On the other hand, according to definition 4, the base length of $${\mathscr{S}}$$ is

$$l(C(\rho ))\,\equiv \,{\rm{\max }}\,{\{l(U|{s}_{n}\rangle )\}}_{n\mathrm{=1}}^{N}=\,{\rm{\max }}\,{\{\mathop{{\rm{\max }}}\limits_{\{i\in \mathrm{\{1,}\ldots ,d\}|{\langle e}_{i}||{s}_{n}\rangle \ne \mathrm{0\}}}\{{\ell }_{i}\}\}}_{n\mathrm{=1}}^{N}\mathrm{.}$$
(10)

We have now all the ingredients to introduce optimal quantum lossless codes.

### Definition 5.

A quantum encoding scheme U is optimal for the source $${\mathscr{S}}$$ if it minimizes the average codeword length, that is,

$${U}^{{\rm{opt}}}\equiv \mathop{{\rm{argmin}}}\limits_{{\rm{Tr}}({U}^{\dagger }{k}^{-{\rm{\Lambda }}}U)\le 1}{\rm{Tr}}(U\rho {U}^{\dagger }{\rm{\Lambda }})$$
(11)

and thus the minimal average codeword length for the source $${\mathscr{S}}$$ is given by

$$\ell ({C}^{{\rm{opt}}}(\rho ))={\rm{Tr}}({C}^{{\rm{opt}}}(\rho ){\rm{\Lambda }}),$$
(12)

where $${{\rm{C}}}^{{\rm{opt}}}(\rho )\equiv {U}^{{\rm{opt}}}\rho {U}^{{\rm{opt}}\dagger }$$.

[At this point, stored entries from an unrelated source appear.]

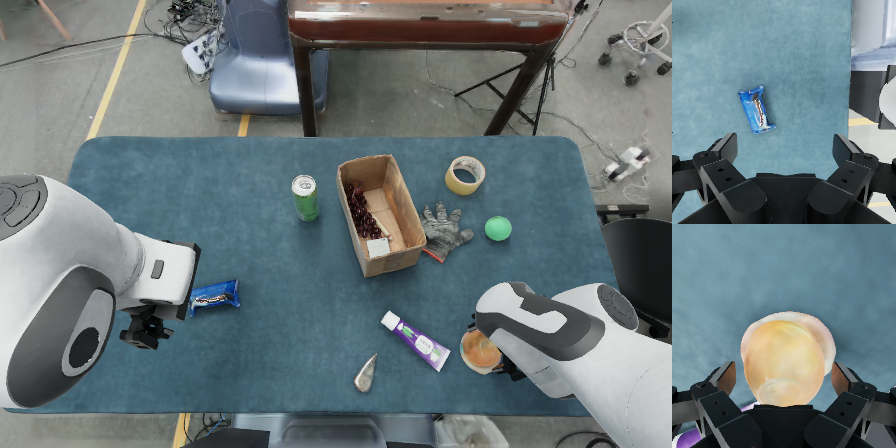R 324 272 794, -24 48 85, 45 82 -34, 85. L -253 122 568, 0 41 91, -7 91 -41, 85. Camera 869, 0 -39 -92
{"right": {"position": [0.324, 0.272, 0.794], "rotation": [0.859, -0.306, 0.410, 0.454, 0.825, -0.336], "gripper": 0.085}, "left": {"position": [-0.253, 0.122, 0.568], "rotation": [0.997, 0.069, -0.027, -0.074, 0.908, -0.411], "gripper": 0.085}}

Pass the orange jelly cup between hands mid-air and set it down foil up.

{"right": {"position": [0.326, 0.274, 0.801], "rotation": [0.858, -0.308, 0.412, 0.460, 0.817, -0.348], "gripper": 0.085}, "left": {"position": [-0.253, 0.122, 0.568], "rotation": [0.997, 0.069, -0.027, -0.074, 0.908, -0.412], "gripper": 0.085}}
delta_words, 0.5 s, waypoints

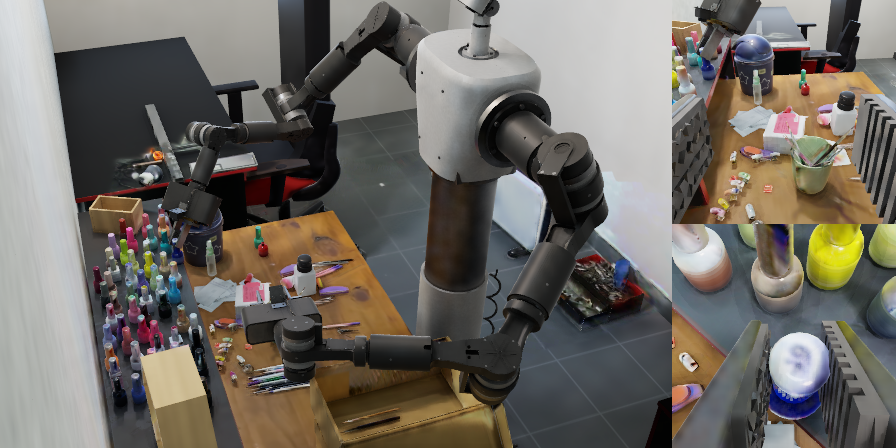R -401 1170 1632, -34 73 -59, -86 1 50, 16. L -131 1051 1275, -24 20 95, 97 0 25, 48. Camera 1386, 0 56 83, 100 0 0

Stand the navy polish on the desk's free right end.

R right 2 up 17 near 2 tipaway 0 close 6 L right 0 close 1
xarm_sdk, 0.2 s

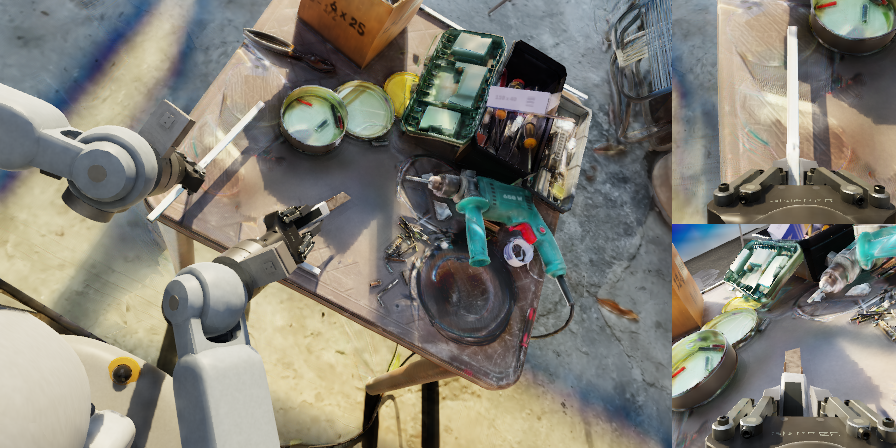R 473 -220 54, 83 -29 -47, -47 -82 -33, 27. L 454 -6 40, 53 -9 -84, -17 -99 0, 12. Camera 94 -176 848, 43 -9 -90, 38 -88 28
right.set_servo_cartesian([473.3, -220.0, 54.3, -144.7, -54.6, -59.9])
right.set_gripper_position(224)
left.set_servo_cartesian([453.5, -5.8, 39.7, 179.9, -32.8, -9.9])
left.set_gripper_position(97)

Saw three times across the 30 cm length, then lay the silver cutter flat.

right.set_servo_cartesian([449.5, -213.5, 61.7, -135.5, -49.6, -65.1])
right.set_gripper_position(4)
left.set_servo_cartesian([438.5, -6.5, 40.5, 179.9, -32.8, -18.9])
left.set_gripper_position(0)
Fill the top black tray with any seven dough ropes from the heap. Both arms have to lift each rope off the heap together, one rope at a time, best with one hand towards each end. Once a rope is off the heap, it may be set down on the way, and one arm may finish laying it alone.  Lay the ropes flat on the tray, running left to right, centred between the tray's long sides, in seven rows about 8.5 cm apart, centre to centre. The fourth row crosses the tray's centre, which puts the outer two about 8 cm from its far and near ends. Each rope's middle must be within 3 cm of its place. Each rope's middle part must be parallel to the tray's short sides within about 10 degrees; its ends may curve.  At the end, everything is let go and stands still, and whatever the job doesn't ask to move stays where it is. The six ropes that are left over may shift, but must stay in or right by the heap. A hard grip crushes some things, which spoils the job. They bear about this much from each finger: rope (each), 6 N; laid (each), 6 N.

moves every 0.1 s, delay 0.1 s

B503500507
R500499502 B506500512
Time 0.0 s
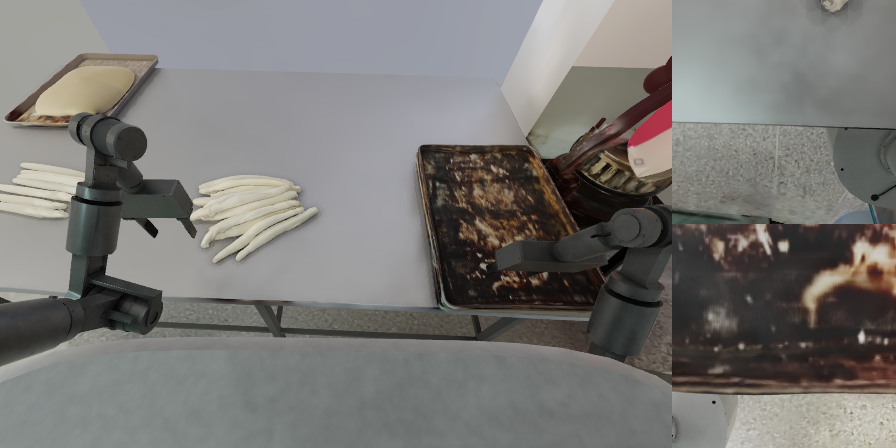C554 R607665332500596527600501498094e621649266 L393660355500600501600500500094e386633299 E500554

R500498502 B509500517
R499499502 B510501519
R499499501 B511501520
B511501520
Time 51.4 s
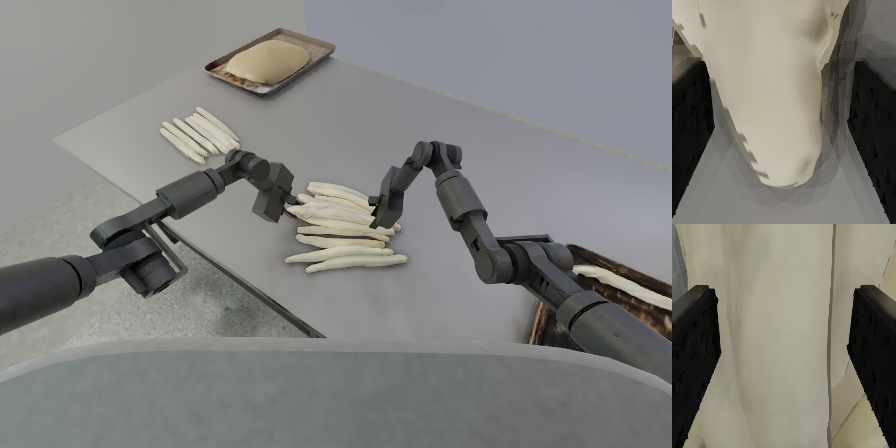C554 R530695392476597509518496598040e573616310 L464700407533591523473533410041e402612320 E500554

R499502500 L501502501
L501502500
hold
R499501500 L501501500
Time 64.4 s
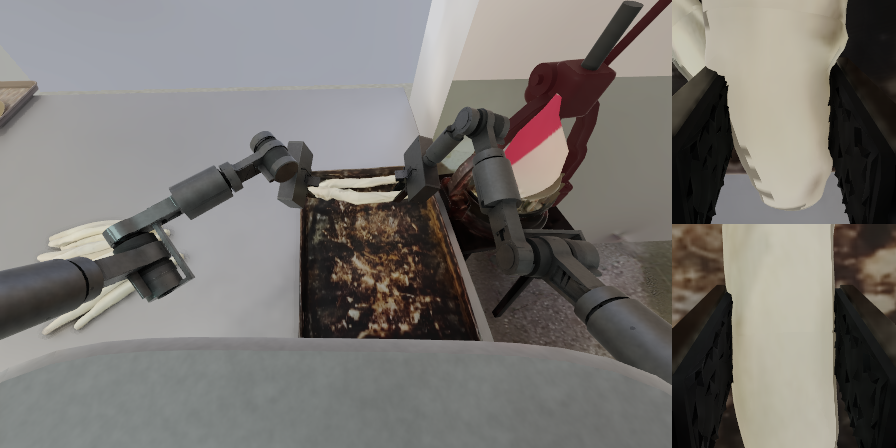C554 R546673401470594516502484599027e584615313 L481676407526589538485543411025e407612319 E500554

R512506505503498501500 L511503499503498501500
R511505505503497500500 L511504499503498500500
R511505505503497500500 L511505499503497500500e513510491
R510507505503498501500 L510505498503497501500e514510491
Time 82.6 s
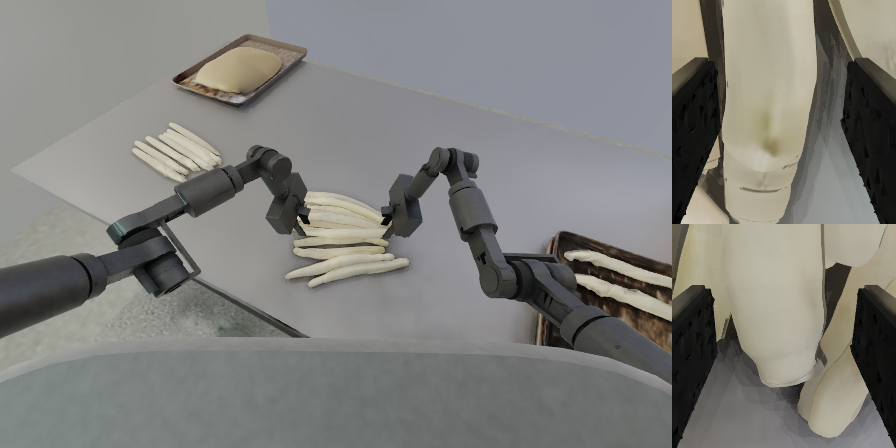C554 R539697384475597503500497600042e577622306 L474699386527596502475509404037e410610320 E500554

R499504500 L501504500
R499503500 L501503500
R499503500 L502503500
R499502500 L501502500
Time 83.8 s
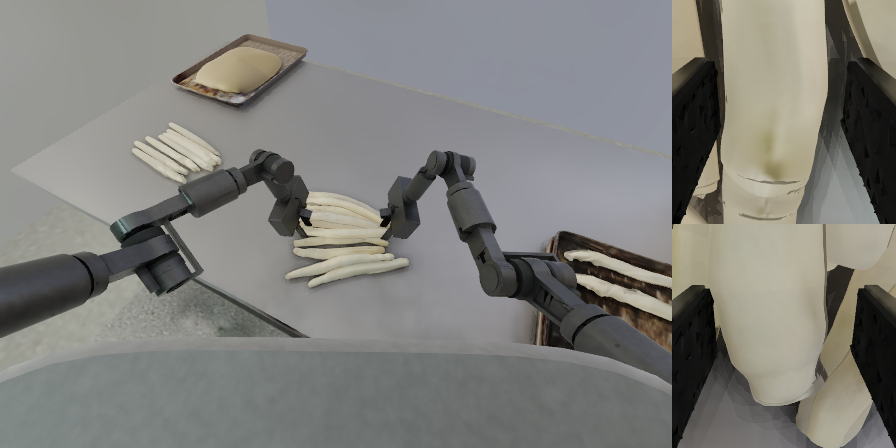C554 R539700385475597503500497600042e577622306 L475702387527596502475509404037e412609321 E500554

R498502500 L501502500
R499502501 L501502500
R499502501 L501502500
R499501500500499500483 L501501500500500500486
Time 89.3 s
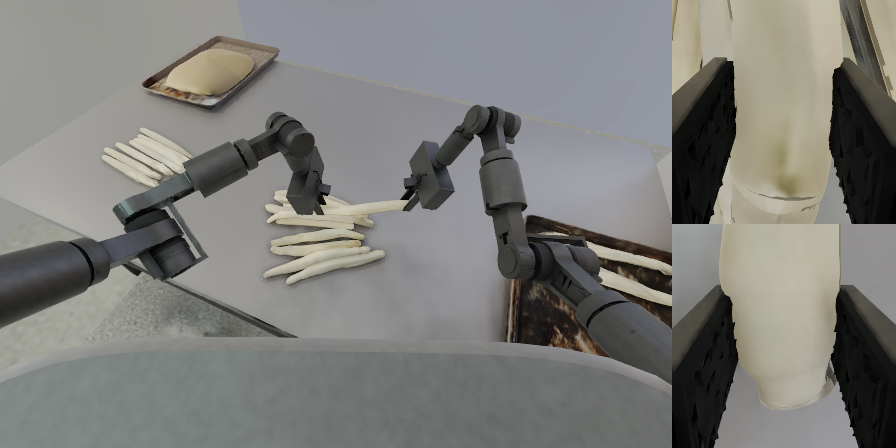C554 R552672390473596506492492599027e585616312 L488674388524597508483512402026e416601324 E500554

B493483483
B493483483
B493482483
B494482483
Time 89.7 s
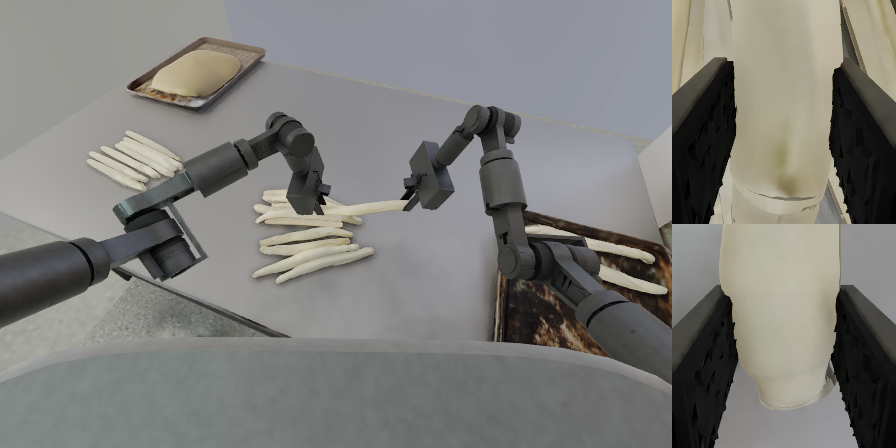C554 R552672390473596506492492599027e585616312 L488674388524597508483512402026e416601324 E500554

In the classical setting to search for the optimal code, one has to find for the set of integers $$\{{\ell }_{i}\}$$ that minimizes the averaged length subjected to the Kraft-McMillan inequality. It is well known that Huffman code provides the optimal solution21. Let us see that the quantum optimal code or the quantum version of Huffman code is obtained for an encoding scheme U with basis given by the eigenstates of ρ and the classical code c given by the Huffman code for the symbols $$\mathrm{\{1,}\ldots ,d\}$$ with probabilities given by the eigenvalues of $$\rho$$.

### Theorem 2.

The optimal quantum code of the quantum source $${\mathscr{S}}$$ writes

$${U}^{{\rm{opt}}}=\sum _{i\mathrm{=1}}^{d}|{c}^{{\rm{opt}}}(i)\rangle \langle {\rho }_{i}|,$$
(13)

where $$\{{c}^{{\rm{opt}}}(i)\}$$ is the classical optimal code given by the Huffman code 21 of the symbols $$\mathrm{\{1,}\ldots ,d\}$$ with corresponding probabilities $$\{{\rho }_{1},\ldots ,{\rho }_{d}\}$$.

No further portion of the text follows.